Resolved decisions (as built)

The open questions above were resolved as follows during implementation:

  1. UpdatePolicy lives in pkg/props (update_policy.go); pkg/cmd/root and pkg/setup consume it.
  2. Baseline via the Tool.UpdatePolicy struct field (a single value needs no functional option), with update.policy config overriding at runtime via props.ResolveUpdatePolicy.
  3. enabled + non-interactive (or declined) β†’ non-zero error (blocked), never a masked continue.
  4. prompt accept β†’ restart model (update, exit 0, ask to re-run) β€” reuses the existing ErrUpdateComplete path.
  5. update.check_interval: 0 = check every invocation; disabled is how you turn checking off.
  6. Out-of-date WARN every invocation while behind the cached version (suppressed under --ci).
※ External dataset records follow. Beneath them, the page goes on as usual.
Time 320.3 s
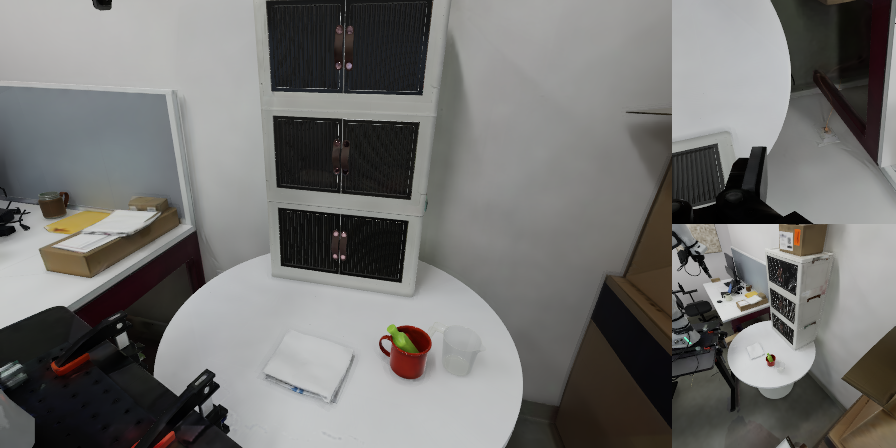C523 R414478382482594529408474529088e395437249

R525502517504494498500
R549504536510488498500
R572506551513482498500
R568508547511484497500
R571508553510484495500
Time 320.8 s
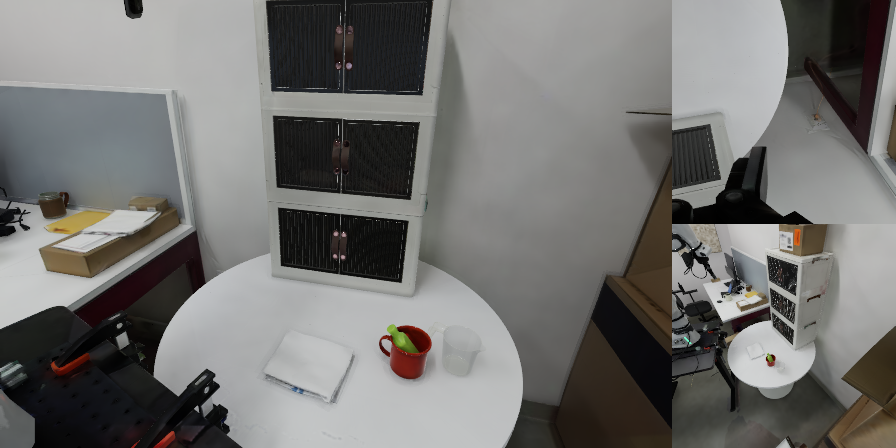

Two scope refinements emerged:

  • The latest version is cached in the existing last_checked marker's body (its modtime already drives the throttle β€” one file, two jobs) rather than a new file, per reviewer feedback.
  • Graceful missing-asset needs no findReleaseAsset change: version discovery (GetLatestVersionString) is asset-independent, so disabled / prompt-decline never touch assets; an actual update that cannot resolve a platform asset correctly fails non-zero (the masked-exit-0 fix).

Testing & BDD suitability

The three-state branching, interval resolution, version-cache round-trip and policy resolution are covered by unit tests (pkg/props, pkg/setup, pkg/cmd/root). No Gherkin e2e scenario is added: a meaningful end-to-end test of the background check requires a newer published release than the test binary and live network access, which a Godog scenario cannot trigger deterministically without a mock release server β€” a poor BDD fit per the strategy's suitability assessment. The behaviour is instead pinned by the deterministic unit tests at the handler boundary.


Remediation spec for keryx bug-report #2 (and mitigating #3). Implemented.